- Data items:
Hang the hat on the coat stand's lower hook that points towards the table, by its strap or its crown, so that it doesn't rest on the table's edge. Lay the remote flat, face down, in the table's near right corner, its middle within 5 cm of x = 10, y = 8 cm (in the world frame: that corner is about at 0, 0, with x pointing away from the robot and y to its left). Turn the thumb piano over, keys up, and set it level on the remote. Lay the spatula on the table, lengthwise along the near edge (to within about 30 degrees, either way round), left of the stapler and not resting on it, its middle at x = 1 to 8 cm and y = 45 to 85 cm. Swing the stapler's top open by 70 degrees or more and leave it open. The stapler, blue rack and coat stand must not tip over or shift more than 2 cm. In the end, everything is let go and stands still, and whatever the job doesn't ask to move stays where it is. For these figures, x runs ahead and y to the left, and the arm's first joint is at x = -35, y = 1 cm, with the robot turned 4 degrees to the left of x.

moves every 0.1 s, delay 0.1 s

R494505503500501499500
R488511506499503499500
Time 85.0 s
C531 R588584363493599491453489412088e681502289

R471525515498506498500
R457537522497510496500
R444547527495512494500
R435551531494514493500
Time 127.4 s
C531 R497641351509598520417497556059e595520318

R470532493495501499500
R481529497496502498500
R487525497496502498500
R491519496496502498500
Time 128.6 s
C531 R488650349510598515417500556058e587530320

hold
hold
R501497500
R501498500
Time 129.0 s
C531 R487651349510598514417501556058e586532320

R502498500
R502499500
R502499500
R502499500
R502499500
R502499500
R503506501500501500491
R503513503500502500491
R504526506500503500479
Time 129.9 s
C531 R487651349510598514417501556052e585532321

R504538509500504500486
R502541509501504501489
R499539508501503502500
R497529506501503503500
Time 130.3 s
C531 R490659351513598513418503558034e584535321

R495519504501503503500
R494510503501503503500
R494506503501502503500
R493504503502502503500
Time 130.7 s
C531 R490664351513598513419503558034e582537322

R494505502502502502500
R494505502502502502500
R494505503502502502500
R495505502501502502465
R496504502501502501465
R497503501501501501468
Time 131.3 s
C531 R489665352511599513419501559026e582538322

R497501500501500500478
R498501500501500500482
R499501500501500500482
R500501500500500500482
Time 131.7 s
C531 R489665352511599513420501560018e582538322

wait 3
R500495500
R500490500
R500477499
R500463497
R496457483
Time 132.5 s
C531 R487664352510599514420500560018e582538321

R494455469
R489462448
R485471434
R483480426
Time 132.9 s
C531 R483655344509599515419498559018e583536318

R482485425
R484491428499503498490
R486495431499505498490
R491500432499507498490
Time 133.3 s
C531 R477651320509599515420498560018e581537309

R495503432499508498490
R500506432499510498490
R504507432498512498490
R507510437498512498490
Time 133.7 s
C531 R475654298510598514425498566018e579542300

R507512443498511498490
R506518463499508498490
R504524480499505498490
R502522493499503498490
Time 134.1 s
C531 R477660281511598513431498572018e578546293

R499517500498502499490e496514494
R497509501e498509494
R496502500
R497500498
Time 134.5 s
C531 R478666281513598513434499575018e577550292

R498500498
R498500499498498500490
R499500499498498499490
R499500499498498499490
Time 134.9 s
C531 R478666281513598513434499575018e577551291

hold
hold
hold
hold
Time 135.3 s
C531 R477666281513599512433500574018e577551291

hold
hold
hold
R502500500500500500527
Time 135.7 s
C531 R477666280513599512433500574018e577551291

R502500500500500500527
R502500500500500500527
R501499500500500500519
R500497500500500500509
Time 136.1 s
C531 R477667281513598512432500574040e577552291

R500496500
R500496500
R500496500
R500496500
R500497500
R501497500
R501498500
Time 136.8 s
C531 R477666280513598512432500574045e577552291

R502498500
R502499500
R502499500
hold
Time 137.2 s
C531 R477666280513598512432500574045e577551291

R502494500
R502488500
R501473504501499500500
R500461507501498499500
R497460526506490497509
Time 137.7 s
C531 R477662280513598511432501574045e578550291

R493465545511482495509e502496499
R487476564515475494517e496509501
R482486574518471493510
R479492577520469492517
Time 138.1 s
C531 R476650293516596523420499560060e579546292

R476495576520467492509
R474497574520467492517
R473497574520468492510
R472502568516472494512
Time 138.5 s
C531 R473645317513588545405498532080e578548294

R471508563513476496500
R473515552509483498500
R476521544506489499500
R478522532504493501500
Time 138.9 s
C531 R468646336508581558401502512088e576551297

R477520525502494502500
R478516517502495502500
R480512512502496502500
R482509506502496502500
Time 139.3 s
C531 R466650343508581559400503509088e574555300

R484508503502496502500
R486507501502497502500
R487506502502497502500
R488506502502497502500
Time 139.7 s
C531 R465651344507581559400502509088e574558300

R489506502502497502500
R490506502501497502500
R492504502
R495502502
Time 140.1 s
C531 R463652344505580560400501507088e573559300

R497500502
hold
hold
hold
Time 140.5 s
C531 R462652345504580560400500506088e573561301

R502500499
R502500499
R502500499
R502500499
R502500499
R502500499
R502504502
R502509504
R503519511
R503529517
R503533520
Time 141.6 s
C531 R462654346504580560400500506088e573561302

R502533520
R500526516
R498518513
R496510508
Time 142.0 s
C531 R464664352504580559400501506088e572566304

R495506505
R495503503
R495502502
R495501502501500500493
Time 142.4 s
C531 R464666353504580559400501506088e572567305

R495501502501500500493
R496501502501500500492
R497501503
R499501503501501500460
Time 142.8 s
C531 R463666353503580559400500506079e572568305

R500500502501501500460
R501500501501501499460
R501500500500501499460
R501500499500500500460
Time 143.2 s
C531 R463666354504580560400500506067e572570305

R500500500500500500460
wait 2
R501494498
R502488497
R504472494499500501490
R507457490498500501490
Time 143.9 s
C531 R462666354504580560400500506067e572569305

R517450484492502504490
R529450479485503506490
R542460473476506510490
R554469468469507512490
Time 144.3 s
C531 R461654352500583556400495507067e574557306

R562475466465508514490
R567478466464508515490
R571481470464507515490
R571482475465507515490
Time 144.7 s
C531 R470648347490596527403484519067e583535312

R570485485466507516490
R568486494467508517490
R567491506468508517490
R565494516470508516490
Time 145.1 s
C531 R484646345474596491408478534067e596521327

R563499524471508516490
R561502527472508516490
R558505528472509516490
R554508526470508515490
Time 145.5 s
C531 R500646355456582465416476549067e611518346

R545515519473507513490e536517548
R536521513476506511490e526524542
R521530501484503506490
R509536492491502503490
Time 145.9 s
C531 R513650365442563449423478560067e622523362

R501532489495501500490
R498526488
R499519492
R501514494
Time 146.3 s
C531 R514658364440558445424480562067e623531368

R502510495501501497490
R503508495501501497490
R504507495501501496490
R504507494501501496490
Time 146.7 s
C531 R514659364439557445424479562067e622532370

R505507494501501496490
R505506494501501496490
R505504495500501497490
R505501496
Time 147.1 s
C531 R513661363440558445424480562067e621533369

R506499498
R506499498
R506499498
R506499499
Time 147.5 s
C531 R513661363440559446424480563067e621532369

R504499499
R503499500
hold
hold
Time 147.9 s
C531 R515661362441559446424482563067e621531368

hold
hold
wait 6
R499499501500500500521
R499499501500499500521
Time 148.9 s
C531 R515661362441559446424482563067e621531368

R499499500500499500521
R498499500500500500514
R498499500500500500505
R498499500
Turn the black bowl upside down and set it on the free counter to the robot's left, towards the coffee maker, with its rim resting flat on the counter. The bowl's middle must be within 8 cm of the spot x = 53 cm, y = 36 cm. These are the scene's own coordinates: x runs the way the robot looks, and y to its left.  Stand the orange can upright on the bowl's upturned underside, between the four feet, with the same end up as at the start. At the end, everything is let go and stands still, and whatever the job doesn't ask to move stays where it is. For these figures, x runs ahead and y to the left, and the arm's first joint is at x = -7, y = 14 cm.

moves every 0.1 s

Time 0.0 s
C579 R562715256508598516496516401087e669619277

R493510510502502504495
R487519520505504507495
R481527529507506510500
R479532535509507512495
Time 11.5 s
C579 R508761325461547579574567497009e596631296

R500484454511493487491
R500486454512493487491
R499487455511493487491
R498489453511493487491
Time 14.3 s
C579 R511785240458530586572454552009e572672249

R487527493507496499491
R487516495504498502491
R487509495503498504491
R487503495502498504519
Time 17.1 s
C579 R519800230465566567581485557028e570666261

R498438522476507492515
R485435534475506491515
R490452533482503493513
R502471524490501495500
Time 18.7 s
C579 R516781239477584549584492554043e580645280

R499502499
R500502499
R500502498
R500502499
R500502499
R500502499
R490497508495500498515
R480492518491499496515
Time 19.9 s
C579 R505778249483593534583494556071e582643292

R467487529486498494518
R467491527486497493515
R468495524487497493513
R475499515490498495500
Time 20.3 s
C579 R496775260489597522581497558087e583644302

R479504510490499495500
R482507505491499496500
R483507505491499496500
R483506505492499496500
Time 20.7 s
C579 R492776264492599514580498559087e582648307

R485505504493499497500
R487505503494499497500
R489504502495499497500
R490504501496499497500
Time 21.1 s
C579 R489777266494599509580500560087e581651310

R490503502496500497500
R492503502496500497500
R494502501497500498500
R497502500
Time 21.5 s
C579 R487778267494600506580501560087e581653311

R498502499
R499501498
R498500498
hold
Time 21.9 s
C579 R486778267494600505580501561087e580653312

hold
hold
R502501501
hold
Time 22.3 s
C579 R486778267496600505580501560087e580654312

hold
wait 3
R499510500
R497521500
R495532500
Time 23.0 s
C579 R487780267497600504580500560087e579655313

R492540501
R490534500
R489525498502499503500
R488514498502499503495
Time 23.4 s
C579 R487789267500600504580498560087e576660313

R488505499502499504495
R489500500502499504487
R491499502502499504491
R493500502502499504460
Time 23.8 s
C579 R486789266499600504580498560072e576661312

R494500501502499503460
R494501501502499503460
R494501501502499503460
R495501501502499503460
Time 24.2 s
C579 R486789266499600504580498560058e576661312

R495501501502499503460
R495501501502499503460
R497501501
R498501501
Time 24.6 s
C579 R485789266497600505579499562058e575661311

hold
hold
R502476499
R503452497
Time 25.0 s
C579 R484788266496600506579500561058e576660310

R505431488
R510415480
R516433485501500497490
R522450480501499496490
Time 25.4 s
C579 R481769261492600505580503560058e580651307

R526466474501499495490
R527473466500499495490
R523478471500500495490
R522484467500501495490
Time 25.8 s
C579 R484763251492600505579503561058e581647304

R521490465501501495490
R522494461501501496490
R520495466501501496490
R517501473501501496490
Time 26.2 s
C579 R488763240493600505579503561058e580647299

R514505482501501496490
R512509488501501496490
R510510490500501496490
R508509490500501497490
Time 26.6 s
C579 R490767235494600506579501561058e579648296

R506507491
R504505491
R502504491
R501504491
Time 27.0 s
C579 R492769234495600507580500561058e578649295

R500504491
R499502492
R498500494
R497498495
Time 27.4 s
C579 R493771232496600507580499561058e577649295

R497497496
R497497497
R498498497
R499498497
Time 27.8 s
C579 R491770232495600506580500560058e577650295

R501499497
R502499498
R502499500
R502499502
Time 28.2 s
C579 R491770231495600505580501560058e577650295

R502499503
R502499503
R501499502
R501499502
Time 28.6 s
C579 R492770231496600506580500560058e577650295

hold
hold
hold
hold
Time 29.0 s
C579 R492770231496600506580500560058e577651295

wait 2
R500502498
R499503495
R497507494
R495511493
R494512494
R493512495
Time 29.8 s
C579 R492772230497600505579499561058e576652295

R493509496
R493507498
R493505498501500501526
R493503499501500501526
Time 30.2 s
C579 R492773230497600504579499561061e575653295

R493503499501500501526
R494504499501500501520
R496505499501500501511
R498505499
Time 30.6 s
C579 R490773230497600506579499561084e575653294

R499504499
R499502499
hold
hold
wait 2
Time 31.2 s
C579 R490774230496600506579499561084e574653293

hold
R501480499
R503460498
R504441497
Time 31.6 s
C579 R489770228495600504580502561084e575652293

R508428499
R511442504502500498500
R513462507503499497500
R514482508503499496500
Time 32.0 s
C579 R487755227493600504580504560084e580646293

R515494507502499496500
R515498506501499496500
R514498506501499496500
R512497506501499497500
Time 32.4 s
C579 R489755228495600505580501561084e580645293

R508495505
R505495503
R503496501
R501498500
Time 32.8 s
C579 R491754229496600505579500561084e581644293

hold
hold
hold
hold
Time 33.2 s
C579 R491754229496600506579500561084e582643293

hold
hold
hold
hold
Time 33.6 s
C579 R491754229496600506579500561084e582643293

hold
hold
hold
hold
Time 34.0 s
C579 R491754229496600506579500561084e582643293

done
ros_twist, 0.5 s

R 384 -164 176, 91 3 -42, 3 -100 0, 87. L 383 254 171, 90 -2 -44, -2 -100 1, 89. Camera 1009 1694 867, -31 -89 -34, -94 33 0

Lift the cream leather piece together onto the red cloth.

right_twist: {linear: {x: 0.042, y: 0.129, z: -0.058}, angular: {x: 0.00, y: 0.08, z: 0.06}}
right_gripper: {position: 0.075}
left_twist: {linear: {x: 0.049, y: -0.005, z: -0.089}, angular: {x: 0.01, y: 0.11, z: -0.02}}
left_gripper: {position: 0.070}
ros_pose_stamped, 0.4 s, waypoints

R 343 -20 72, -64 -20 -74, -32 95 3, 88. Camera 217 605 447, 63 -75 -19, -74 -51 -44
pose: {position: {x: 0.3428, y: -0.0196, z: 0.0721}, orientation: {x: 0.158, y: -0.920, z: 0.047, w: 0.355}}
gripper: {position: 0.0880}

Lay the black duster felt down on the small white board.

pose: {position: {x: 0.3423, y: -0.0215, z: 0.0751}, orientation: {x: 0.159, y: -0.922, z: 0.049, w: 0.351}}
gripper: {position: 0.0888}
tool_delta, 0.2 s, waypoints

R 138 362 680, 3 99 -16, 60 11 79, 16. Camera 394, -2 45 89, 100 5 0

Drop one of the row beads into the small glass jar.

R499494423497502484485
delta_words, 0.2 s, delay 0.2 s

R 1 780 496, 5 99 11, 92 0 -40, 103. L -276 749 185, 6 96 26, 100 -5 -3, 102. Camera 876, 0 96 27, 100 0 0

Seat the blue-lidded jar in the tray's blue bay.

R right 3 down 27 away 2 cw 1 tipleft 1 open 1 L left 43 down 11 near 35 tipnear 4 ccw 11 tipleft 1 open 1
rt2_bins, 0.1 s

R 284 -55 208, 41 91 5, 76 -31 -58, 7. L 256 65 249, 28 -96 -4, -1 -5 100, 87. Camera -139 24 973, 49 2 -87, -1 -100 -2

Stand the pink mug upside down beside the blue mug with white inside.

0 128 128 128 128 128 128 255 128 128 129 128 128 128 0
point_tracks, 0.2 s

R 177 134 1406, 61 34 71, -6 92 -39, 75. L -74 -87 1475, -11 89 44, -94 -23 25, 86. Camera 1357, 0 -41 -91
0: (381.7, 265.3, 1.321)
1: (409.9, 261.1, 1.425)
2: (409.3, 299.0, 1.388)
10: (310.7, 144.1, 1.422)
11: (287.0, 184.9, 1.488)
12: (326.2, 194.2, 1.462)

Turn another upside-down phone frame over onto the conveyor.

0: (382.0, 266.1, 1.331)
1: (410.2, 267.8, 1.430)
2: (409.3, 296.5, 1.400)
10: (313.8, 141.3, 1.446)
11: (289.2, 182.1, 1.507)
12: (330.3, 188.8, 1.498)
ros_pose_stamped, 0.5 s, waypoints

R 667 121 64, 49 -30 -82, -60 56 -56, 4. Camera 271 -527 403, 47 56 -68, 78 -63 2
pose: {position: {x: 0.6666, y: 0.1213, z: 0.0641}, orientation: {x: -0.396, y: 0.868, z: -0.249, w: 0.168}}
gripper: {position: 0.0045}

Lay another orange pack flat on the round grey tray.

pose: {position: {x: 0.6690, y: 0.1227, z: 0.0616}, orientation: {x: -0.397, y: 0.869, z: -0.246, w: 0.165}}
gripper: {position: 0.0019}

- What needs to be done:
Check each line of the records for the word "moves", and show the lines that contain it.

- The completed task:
moves every 0.1 s, delay 0.1 s
moves every 0.1 s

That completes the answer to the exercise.